Education Savings Accounts: Re-thinking Delivery of Public Education
By Brittany Corona
In many ways, Max is an average, albeit successful, student at Loyola Marymont University in California, but Max’s journey to college wasn’t typical. While in high school he climbed Mount Kilimanjaro, swam the Alcatraz, and threw the first pitch of the season for the 2011 Arizona Diamond Backs. And Max was born legally blind.
Max’s parents Marc and Lisa knew their son was exceptionally bright and ambitious. They wanted to give him the best education possible, but couldn’t afford private school tuition. Fortunately, in 2011 Arizona Governor Jan Brewer signed the nation’s first Education Savings Account program into law, which allowed Marc and Lisa to send Max to Brophy College Preparatory, buy a talking computer, braille textbooks, and save over $6,000 for Max’s college tuition at Loyola Marymont. The Education Savings Account program opened new doors of opportunity for Max, and thousands of other students across the nation.

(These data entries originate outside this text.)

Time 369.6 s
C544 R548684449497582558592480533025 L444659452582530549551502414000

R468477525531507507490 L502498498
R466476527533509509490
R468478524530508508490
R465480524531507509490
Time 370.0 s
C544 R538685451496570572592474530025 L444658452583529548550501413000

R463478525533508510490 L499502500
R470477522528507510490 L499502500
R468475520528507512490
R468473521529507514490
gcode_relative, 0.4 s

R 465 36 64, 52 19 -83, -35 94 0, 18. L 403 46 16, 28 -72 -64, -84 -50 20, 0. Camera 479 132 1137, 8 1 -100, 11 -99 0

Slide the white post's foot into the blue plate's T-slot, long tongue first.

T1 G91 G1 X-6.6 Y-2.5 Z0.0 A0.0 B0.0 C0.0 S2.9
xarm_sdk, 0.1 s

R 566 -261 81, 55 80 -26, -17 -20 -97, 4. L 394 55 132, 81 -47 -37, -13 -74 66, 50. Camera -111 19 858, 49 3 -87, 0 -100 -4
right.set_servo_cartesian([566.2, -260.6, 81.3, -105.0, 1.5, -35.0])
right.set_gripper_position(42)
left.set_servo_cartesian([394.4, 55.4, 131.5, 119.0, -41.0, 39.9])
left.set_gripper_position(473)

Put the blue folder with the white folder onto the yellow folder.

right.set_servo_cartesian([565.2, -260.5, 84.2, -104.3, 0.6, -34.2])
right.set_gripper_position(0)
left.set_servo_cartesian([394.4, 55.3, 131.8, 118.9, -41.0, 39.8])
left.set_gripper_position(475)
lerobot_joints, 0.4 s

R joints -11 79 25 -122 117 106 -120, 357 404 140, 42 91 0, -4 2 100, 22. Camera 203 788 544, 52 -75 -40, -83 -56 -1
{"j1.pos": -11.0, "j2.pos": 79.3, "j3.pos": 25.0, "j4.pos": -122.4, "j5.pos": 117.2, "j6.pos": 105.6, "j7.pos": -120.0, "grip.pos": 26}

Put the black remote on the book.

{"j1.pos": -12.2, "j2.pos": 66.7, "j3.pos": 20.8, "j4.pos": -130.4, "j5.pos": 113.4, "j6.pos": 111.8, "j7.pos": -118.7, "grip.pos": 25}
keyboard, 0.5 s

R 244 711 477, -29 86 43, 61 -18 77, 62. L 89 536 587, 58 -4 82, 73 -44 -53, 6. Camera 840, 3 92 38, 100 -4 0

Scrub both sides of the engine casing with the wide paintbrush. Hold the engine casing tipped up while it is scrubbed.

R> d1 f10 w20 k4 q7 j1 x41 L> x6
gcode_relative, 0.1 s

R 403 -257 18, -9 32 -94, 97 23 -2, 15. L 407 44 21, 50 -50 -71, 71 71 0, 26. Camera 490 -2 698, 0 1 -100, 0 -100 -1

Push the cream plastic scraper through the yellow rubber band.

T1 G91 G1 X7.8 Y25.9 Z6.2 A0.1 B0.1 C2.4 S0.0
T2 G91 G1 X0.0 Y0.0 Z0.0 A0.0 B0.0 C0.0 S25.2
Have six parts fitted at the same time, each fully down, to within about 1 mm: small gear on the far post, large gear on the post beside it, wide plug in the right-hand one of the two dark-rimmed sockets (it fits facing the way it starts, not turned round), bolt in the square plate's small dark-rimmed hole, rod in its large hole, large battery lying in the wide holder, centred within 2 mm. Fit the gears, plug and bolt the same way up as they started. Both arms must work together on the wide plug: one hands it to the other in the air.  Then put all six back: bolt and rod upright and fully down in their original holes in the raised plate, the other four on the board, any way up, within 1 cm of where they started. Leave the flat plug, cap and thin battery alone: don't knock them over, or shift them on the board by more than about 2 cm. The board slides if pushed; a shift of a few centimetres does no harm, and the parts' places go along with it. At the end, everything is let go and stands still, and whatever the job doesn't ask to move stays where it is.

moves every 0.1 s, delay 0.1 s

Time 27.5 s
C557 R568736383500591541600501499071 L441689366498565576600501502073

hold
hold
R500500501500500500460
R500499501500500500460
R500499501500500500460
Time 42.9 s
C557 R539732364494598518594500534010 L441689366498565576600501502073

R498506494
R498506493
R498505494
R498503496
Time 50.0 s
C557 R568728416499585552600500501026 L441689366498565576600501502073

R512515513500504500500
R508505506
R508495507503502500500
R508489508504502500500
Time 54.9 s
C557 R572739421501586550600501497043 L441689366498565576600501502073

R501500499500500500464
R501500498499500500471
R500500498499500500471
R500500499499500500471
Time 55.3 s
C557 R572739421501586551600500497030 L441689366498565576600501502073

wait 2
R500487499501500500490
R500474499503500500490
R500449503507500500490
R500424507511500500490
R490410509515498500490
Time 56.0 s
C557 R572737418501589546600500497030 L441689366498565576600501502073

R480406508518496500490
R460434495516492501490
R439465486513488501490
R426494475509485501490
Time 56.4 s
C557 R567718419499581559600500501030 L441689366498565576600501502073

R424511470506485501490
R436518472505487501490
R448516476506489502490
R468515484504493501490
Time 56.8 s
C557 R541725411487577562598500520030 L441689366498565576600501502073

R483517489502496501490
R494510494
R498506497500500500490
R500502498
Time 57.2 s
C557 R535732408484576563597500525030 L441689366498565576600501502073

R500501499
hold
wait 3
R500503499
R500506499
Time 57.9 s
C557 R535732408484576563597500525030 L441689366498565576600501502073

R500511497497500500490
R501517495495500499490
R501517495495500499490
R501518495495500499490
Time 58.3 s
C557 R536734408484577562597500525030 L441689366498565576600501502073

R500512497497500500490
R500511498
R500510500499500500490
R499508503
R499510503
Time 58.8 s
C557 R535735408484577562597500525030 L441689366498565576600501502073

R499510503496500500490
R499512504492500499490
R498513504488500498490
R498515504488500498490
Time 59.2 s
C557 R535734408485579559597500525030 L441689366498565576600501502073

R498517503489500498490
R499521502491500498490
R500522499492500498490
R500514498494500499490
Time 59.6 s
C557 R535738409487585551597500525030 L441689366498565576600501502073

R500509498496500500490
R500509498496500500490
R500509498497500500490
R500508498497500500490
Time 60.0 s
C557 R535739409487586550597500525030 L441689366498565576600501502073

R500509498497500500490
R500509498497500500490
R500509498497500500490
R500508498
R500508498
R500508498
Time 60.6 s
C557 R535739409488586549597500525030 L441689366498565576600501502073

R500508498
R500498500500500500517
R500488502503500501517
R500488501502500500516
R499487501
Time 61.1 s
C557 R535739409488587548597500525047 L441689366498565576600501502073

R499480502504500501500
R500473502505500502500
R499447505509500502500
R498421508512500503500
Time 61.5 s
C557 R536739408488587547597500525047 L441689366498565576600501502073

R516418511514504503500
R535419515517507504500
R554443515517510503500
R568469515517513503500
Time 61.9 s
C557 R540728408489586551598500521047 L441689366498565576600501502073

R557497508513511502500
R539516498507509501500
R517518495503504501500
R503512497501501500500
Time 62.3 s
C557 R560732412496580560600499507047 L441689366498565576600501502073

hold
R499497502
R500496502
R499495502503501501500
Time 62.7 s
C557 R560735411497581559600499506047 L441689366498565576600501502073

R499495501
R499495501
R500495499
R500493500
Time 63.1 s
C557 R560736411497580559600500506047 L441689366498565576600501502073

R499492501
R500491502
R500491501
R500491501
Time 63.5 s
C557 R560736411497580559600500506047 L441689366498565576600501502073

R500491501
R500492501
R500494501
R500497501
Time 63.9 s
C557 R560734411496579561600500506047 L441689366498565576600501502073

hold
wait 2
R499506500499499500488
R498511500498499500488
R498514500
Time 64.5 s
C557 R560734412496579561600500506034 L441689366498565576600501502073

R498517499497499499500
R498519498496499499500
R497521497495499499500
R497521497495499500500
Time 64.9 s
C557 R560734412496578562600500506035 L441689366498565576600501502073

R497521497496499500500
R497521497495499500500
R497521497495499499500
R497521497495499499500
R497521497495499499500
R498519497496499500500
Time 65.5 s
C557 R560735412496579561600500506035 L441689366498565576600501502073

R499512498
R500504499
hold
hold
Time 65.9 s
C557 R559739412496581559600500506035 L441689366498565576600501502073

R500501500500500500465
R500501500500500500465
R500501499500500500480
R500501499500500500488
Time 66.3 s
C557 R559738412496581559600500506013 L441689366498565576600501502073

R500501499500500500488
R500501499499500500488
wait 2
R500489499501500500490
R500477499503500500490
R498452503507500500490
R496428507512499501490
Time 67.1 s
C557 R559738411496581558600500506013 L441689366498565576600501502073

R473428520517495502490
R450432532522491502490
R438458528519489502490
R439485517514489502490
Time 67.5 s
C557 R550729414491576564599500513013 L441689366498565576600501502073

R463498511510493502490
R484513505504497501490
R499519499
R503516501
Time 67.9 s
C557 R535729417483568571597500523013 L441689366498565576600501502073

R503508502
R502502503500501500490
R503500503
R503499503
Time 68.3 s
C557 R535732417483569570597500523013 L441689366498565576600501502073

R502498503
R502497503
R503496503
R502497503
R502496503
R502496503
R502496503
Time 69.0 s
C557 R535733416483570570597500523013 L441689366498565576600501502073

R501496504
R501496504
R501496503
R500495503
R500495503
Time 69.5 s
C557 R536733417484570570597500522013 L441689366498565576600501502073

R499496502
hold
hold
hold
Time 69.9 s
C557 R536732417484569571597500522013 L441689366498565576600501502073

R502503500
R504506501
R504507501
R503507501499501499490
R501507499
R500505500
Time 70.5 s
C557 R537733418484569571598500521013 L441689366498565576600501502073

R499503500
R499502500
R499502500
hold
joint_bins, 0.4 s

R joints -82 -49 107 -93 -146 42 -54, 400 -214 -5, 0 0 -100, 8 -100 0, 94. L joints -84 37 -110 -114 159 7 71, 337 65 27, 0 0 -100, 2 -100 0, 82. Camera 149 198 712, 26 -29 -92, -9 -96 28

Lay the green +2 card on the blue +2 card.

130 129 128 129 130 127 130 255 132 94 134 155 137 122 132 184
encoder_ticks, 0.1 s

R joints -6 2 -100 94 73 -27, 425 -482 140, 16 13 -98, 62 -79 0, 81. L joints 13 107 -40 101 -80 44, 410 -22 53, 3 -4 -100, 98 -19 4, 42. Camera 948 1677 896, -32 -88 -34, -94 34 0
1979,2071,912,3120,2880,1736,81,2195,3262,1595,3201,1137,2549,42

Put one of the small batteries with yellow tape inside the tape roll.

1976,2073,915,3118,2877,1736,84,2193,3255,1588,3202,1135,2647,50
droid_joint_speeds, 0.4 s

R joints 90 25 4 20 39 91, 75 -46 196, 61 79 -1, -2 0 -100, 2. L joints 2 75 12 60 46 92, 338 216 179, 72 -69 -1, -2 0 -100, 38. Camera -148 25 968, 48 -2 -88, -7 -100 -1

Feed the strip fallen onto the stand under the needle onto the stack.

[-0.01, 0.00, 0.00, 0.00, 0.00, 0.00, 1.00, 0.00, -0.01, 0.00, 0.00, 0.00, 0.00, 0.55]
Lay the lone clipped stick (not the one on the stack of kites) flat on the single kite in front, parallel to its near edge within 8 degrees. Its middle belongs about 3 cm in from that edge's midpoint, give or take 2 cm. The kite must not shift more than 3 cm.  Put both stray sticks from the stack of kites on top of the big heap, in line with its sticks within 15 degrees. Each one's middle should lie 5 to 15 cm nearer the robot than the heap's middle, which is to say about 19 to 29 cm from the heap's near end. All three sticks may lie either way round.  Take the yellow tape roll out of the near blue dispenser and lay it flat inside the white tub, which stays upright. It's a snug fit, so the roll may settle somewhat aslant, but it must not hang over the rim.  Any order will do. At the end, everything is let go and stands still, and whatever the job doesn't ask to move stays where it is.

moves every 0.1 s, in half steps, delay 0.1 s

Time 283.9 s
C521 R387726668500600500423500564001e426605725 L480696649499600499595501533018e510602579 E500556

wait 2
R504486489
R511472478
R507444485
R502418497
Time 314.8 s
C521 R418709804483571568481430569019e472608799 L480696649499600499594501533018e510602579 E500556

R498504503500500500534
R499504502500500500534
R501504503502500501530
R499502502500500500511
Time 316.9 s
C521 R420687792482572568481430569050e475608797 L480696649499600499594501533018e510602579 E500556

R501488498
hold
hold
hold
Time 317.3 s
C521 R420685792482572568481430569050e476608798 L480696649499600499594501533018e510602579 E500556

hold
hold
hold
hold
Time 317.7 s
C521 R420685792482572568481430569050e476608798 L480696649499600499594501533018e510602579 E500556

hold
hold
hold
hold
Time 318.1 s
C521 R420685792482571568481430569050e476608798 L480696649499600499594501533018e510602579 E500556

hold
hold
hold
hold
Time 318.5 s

With Education Savings Accounts (ESA) states are re-thinking public-funded education. Often described as an “education debit card,” ESAs allow parents to access a portion of the state funds pre-allocated for their child’s schooling in a restricted- government authorized account. Parents can then use these funds like a debit card to purchase government approved education tools and services. ESAs therefore empower parents to create a customized educational experience for their child. This ability to separate the financing of education from its delivery has the potential to change the entire public-funded schooling landscape by creating new channels of competition and innovation for education providers.
Among approved education providers for ESAs include: private school tuition, textbooks, curricula, online learning, AP courses, individual public school courses, education therapies, and a host of other options for parents to tailor their child’s education around their individual learning needs. Like Marc and Lisa did for their son Max, ESA parents can even rollover unused funds from year to year and into a college savings account upon the child’s high school graduation.
As of March 2017 five states have passed ESA programs: Arizona, Florida, Tennessee, Mississippi, and Nevada. Although each state allows families flexibility to direct public education dollars to better learning options, each state’s policy differs regarding its eligibility, administration, accountability and transparency. For example, when Arizona’s program was first adopted in 2011, only children with special needs were eligible for the accounts. Now in its sixth year, the program has been expanded five times to include children from “failing” schools, active duty and fallen military, children in adoptive care, incoming kindergarteners, and children from tribal lands. Whereas Florida, Tennessee and Mississippi have restricted use to the accounts to children with special needs, in 2015 Nevada passed an ESA that would allow all of their students (who have been in public school at least 100 days) to access an ESA for their education needs.
Education Savings Accounts are the new way states are considering allocating their public education dollars, making schooling student-centric and thinking outside of the constraints of the traditional brick and mortar classroom. Every year more state legislatures are considering adopting an ESA to meet their students’ learning needs and foster new innovation in their public-funded education system.